You may also need to think ahead to when your upper arm has slid downwards and joined your lower arm. I remember an ex-marine whose tattoo of Hercules had a fine appearance when he was rippling with muscles, but in later life looked more like an emaciated Donald Duck.

If you eventually apply for a job elsewhere, the interviewing committee will probably be too polite to raise the matter publicly, but may mutter when you have left the room. If you are applying for a job as an art specialist, some candidates might sit through the interview with a bacon sandwich strapped to their head, so you would appear quite muted by comparison.

I would advise against it unless you are convinced you need to make such a personal statement and are willing to live with any consequences.
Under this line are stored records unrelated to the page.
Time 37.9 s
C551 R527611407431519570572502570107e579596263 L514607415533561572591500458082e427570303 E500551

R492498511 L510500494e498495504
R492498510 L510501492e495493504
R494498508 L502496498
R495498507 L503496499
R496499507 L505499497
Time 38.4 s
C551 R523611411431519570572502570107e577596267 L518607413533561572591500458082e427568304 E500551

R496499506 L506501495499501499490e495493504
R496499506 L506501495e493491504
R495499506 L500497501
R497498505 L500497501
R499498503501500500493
Alternatively, you can be a secret anarchist and have it tattooed on your bum.

On egomaniac heads

Leaders whose first concern is their own image and status do not last long. Headship is about inspiring others, not pirouetting on an imaginary stage, or preening before a mirror. Try to see the comical side of pomposity and egomania. Such figures have been satirised since the beginning of theatre. More positively, work out what you can do to improve the situation. Laughter may relieve symptoms, but it doesn't cure ailments.
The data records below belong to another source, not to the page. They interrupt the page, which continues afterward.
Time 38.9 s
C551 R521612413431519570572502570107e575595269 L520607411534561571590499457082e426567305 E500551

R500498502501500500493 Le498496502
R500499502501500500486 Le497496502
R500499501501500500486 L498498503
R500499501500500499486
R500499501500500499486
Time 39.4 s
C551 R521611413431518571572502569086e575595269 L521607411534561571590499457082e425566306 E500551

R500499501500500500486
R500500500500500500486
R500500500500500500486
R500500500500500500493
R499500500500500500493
The deputy head is in the best position to raise such delicate matters privately with your head. In technical terms, the deputy can talk about "distributed leadership" as a potentially more effective style of management, whereby staff are positively engaged in decision-making.

How to maintain enthusiasm after three decades in the classroom

There is nothing wrong with teaching as a lifelong career. It is the dross that goes with it that blights the profession. Teaching is for stayers, not for sprinters, so you can always get better at it. People who put on a flashy show when observed, but cannot sustain it, will impress only the gullible.
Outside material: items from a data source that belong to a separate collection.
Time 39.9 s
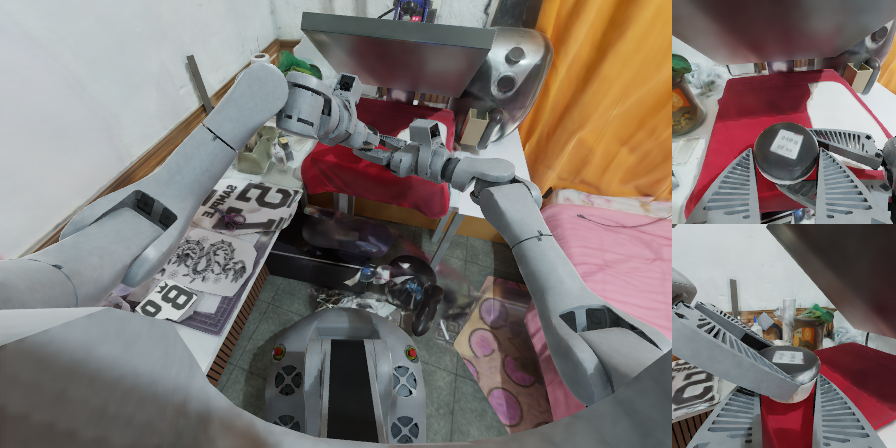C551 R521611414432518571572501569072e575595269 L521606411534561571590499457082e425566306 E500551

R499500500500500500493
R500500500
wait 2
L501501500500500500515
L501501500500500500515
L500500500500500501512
No matter how much you know about children, the subjects you teach, the craft of the classroom, there are always surprises - events that need fresh ingenuity, new ideas. To stay enthusiastic, concentrate on developing your teaching, such as asking questions, explaining difficult concepts, handling group work, dealing with children who are struggling, or dreaming up challenges for the very able.

You could sign up for a higher degree and research your own classroom or school, or simply write and talk about what you do, so others can share it.

Teachers are often overly modest, reluctant to share successful practice, whereas medical practitioners are obliged to evaluate new treatments rigorously and then spread the word.

Remember also that teaching is a social gene. In the second half of your career, as in the first, you will spread knowledge and skills that have taken the human race thousands of years to acquire. There is no higher calling; without you - and others - society would slide back into primitive squalor.

Helping distressed pupils to cope when a teacher dies

A bereavement is a terrible event for anyone, let alone young children. It is not just the loss of someone close, it is the reminder of our own inescapable mortality. Children need various kinds of help, depending on their age and personality. Some may conceal their fear or grief and suffer inside, while others may cry openly, or look distressed.

Letting them talk about the teacher in a way that expresses and eases their emotions, rather than heightens them, can be positive. If children are old enough, talking about death can help: emphasise that today's children will probably live to be 100, that many people believe death is not the end.

Hoodies in school

There's something I have to confess. I am a hoodie. We joggers have been going round in sweatshirts with hoods for years, simply because they have a pouch for your keys and Mint Imperials and a hood to keep off the rain. It's hard to resist mugging people and shoplifting as I pound the streets, because the evil vapours in the hoodie go straight into the bloodstream, but I stave off temptation.

The truth is that hoods are fine, but bad behaviour isn't. Discuss hoods with the wearers. Most will be sensible about the matter. Ban hoods for those who hide under them and behave badly; leave the righteous in peace.